What was the Confederate government of Missouri?

The Confederate government of Missouri was a pro-Confederate government in exile led by Governor Claiborne F. Jackson. It was formed after Jackson and other Missouri secessionists were driven from the state and operated in exile until the end of the Civil War in 1865.

When did Missouri join the Confederacy?

Missouri was granted admission to the Confederacy on the 28th of November 1861, making it the purported twelfth Confederate state. A twelfth star was added to the Confederate flag to represent Missouri's claimed membership.

What was the Price-Harney Truce and why did it fail?

The Price-Harney Truce, signed on the 21st of May 1861, was an agreement intended to keep Missouri neutral as the Civil War began.

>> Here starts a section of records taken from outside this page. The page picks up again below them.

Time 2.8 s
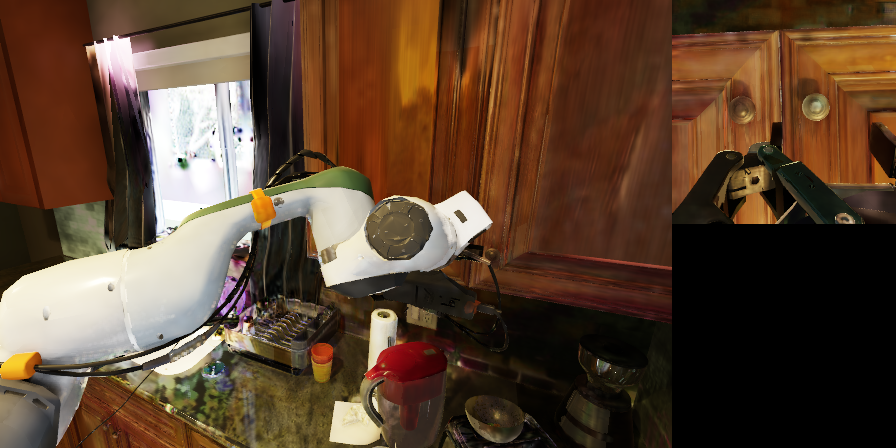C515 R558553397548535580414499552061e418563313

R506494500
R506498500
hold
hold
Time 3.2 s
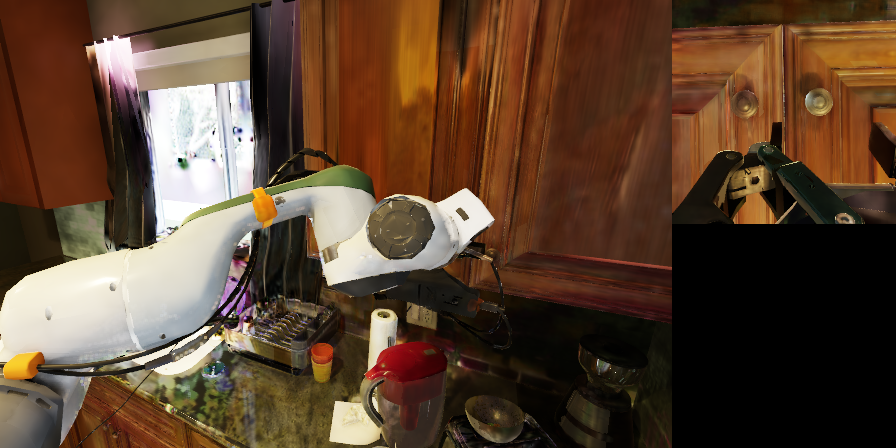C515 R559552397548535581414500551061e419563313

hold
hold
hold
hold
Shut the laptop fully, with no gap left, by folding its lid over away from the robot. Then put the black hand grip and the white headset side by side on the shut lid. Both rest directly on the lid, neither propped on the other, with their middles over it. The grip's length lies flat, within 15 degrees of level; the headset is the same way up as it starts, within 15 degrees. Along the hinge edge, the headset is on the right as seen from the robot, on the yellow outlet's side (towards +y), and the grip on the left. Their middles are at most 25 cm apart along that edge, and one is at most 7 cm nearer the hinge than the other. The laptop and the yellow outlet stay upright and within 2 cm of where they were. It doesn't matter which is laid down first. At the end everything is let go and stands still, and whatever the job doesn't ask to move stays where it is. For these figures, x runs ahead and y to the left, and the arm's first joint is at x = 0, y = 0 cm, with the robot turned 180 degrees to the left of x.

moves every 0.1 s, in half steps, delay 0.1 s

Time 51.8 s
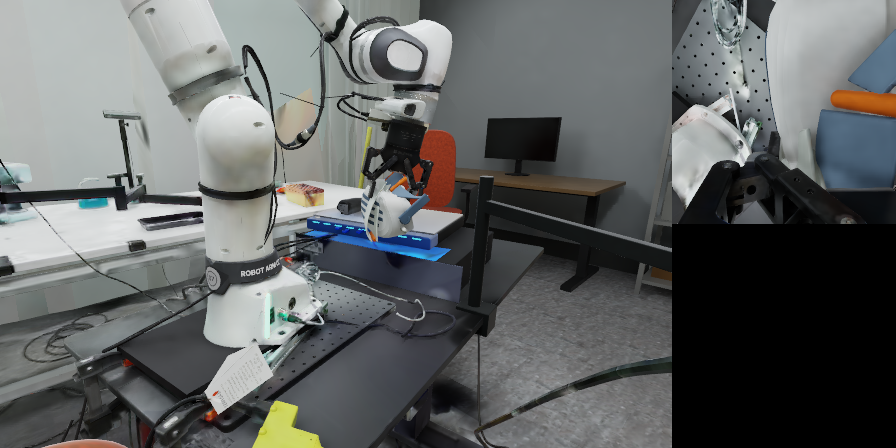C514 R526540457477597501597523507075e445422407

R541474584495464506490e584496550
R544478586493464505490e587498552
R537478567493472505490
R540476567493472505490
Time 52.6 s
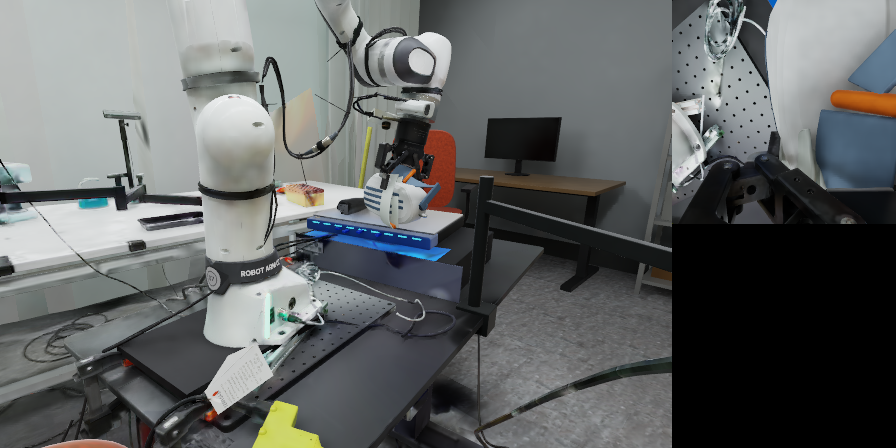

It failed because the growing national conflict made neutrality impossible to sustain, and by June 1861 Missouri's leaders were forced to choose sides.

Where did the Confederate government of Missouri operate in exile?

The Confederate government of Missouri established operations in Marshall, Texas, as part of the Trans-Mississippi bloc of Southern civil governments. It continued sending legislators to the Confederate Congress from that exile location.

How did the Battle of Pea Ridge affect Confederate Missouri?

The Battle of Pea Ridge in March 1862 was a turning point that prevented Confederate forces from establishing control over much of Missouri. After Pea Ridge, the Confederate government of Missouri could not extend its jurisdiction beyond the reach of Confederate military strength.

When did the Confederate government of Missouri end?

The Confederate government of Missouri ended on the 26th of May 1865, when General E. Kirby Smith surrendered all Confederate troops west of the Mississippi River at New Orleans. That surrender dissolved the last organized Confederate resistance in the Trans-Mississippi region.